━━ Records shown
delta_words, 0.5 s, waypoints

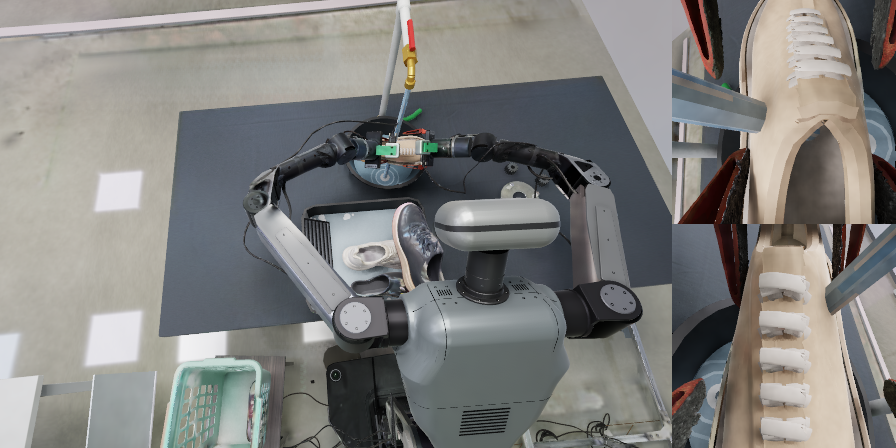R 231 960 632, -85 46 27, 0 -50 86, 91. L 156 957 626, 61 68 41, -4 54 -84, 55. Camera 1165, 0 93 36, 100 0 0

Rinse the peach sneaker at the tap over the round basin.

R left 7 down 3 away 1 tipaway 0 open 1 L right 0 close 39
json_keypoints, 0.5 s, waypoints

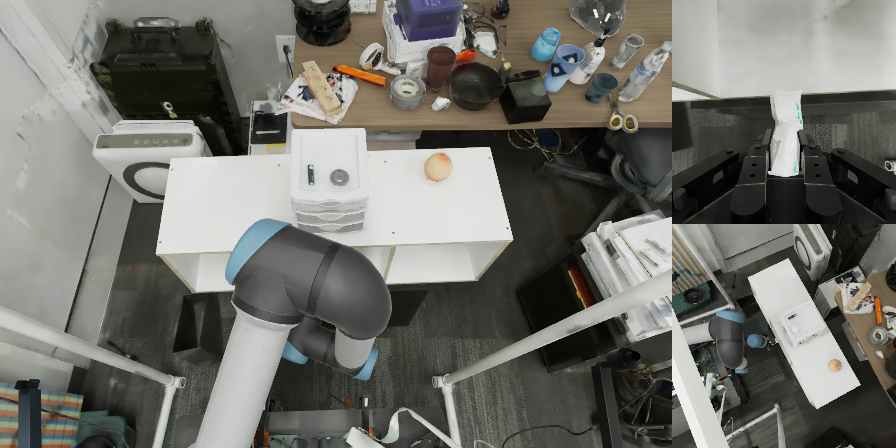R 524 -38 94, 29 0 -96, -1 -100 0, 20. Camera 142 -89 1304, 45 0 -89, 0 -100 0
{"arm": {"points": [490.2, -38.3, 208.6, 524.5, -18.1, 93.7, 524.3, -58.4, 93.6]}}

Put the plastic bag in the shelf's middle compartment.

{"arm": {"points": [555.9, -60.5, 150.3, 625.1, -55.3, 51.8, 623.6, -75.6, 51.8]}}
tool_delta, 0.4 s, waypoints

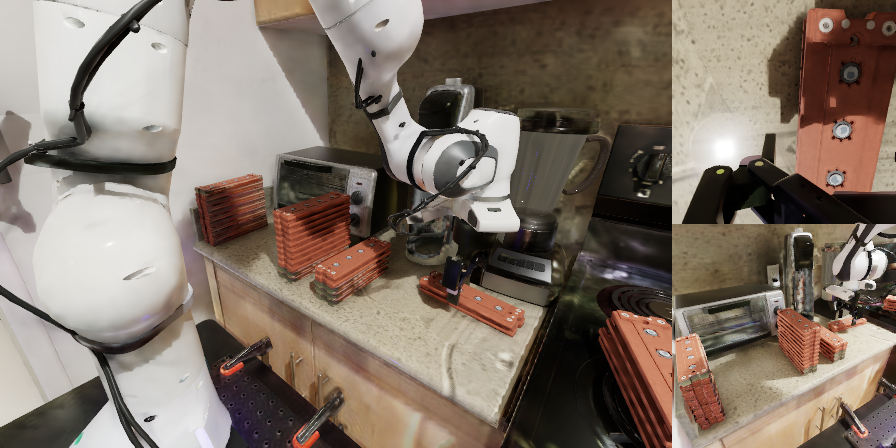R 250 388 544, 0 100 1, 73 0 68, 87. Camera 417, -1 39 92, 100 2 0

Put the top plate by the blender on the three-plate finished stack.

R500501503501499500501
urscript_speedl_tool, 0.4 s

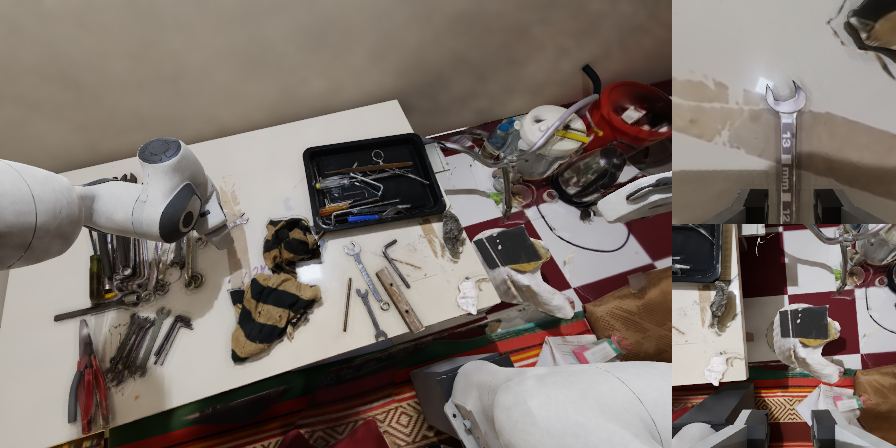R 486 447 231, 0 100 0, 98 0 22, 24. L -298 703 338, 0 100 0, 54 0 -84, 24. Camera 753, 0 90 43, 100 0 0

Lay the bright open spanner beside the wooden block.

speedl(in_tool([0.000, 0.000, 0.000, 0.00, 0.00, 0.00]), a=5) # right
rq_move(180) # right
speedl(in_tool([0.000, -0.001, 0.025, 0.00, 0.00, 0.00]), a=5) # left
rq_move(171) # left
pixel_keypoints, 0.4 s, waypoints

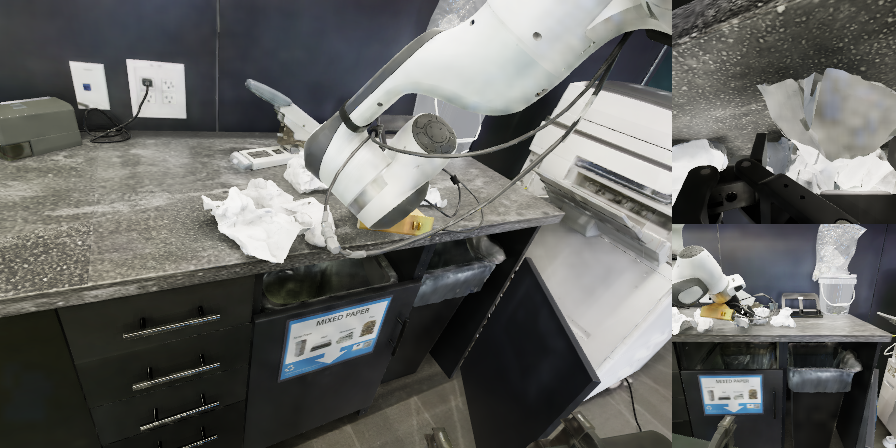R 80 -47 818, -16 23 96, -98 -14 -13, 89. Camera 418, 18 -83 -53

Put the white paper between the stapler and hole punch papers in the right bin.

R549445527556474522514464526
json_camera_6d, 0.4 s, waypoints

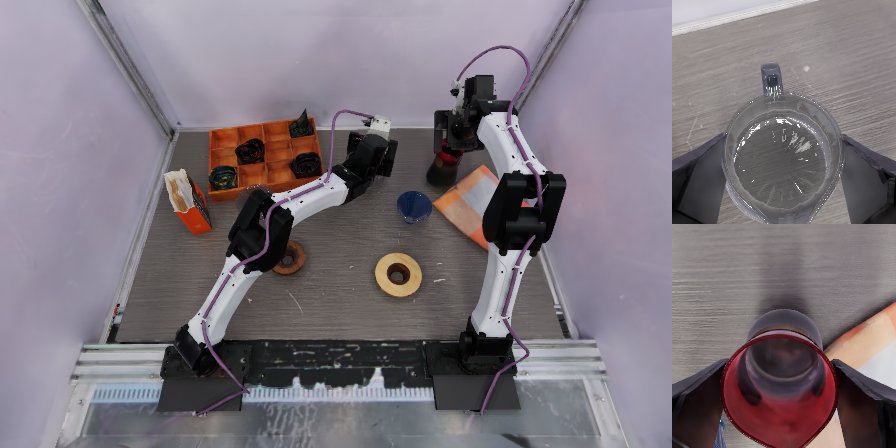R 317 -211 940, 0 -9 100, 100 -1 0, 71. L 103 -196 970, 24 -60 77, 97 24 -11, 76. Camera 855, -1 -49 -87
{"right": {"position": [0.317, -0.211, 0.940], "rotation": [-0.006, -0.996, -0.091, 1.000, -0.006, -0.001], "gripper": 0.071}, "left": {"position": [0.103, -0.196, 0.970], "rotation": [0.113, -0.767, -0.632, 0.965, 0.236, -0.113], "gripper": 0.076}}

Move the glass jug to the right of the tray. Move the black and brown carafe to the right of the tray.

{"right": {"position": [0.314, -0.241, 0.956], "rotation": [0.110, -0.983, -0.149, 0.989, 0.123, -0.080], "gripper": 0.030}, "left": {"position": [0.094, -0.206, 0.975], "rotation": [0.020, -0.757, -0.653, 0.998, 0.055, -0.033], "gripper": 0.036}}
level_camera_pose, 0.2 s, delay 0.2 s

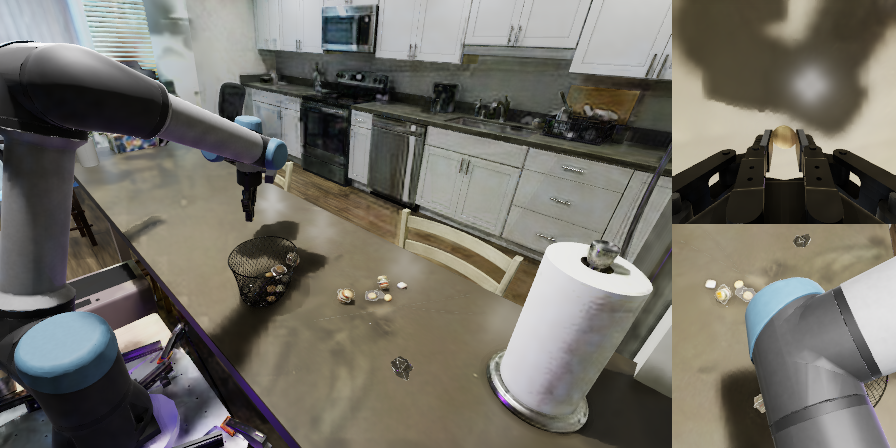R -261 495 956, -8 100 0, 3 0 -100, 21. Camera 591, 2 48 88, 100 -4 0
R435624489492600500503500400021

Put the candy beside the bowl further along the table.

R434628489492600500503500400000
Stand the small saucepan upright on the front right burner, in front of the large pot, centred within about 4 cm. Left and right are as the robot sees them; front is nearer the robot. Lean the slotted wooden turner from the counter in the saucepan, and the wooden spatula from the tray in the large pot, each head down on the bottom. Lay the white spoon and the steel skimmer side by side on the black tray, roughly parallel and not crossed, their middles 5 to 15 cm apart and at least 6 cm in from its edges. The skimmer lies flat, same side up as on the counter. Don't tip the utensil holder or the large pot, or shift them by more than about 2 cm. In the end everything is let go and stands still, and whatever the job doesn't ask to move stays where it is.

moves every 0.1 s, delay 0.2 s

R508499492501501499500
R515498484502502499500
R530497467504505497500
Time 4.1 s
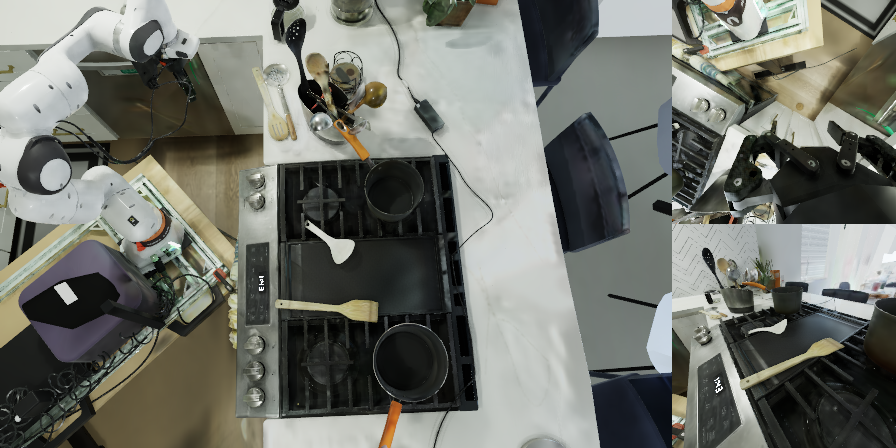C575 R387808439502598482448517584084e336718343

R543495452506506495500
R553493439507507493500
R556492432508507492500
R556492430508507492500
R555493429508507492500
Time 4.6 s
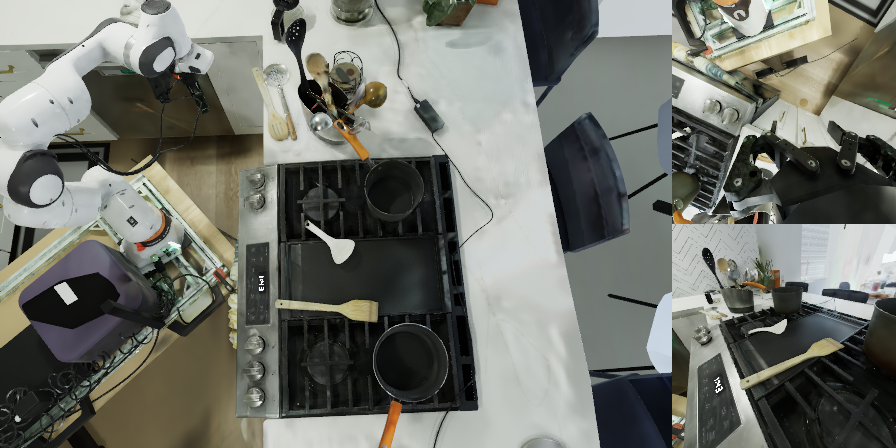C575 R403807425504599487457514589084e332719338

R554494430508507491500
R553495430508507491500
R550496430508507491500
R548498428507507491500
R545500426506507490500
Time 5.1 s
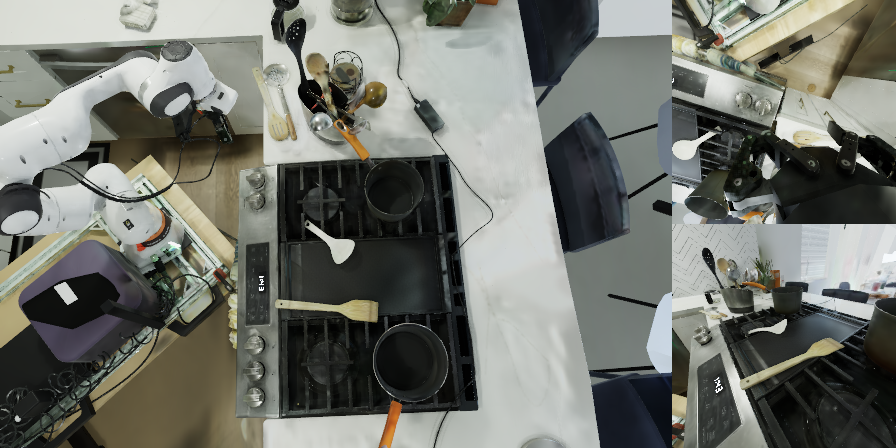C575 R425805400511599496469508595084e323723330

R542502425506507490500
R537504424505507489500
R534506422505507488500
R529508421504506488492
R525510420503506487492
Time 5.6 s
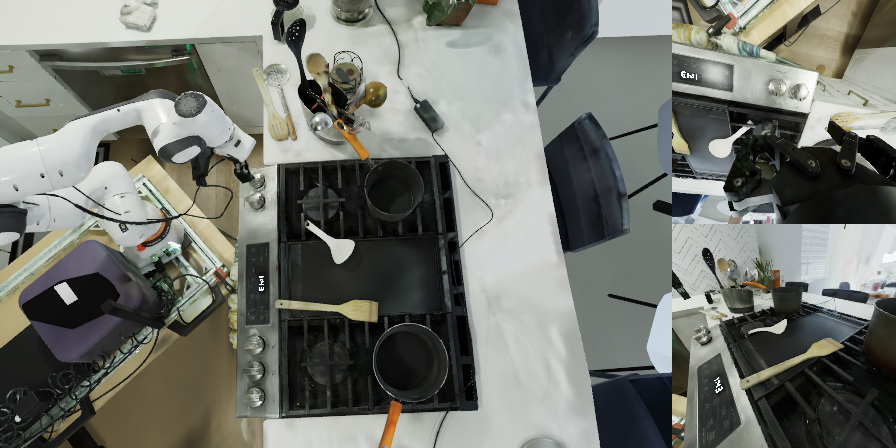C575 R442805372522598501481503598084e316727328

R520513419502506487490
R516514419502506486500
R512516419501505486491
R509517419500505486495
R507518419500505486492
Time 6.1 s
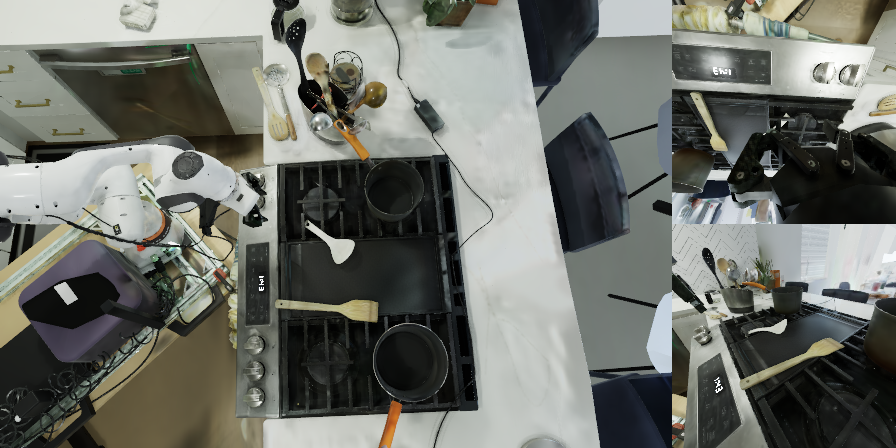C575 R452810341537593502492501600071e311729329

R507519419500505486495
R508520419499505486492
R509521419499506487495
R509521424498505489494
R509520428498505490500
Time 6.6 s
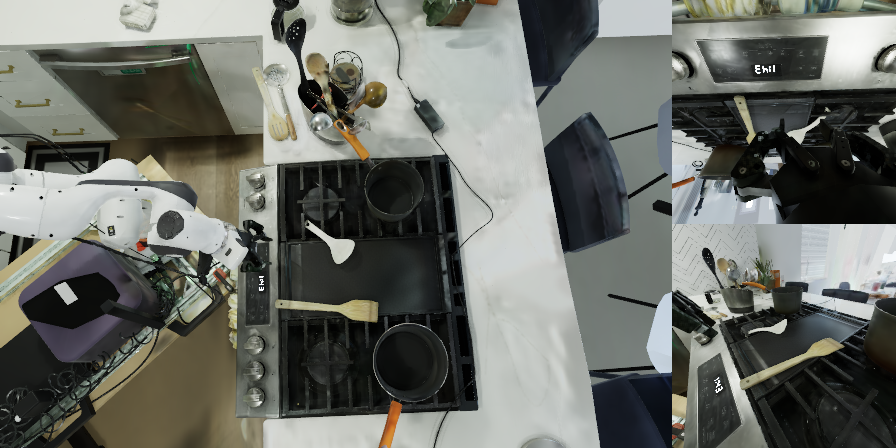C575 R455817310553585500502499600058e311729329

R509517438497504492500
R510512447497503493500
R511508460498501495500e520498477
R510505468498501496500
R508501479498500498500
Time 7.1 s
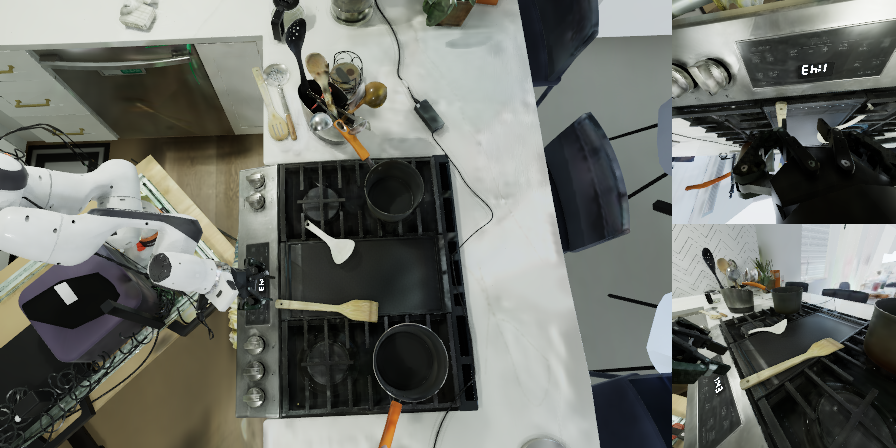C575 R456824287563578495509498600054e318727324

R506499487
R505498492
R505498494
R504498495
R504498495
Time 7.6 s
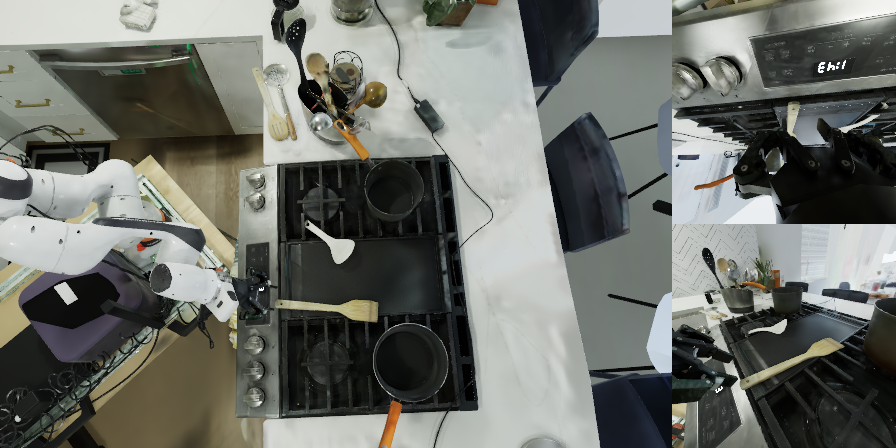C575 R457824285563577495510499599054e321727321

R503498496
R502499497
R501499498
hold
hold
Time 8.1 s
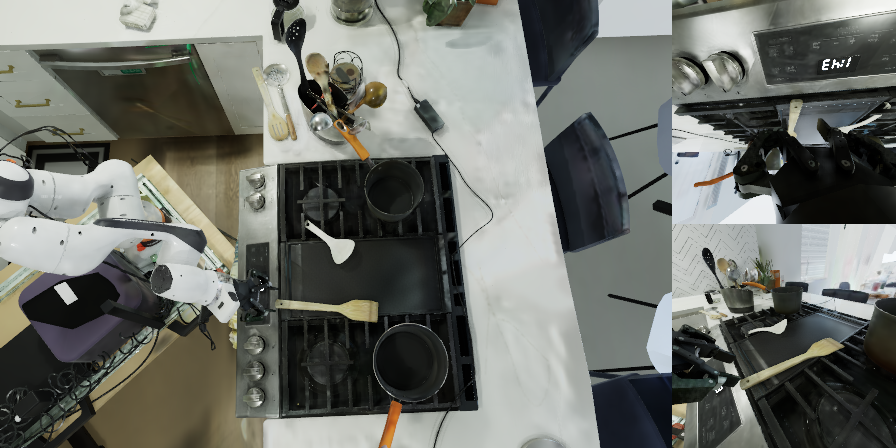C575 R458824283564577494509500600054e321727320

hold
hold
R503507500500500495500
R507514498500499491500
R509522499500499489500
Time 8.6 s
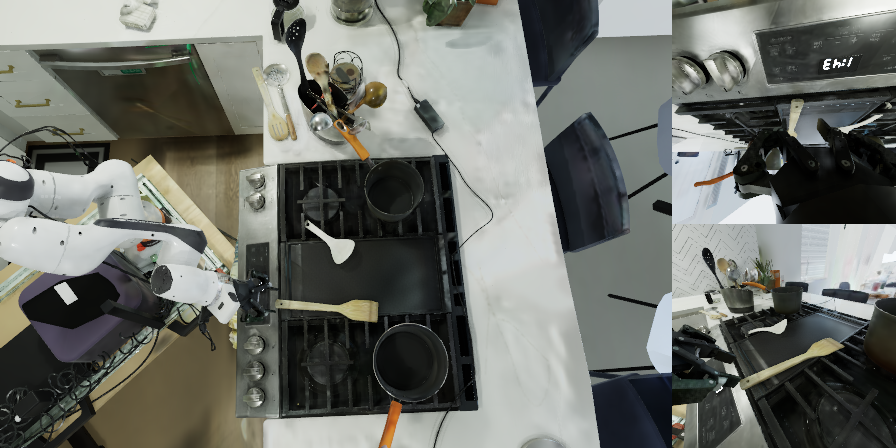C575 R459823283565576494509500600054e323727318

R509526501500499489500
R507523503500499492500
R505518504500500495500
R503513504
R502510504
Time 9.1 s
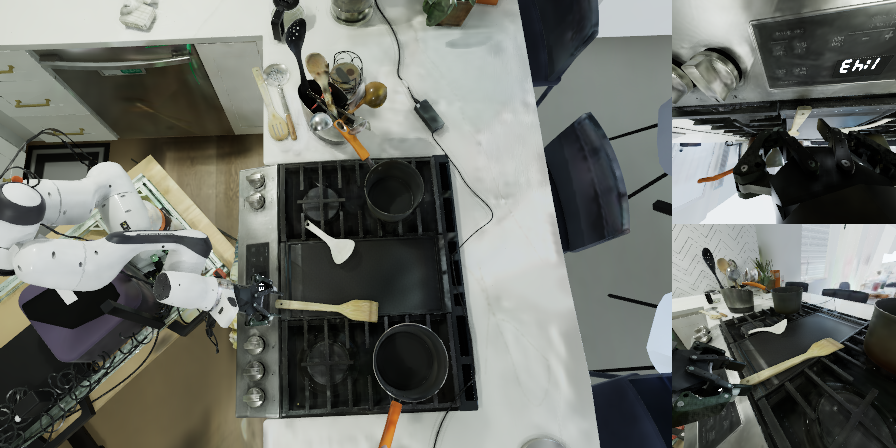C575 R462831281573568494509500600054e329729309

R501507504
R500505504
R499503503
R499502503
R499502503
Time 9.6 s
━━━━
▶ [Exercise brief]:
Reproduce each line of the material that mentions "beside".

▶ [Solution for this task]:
Lay the bright open spanner beside the wooden block.
Put the candy beside the bowl further along the table.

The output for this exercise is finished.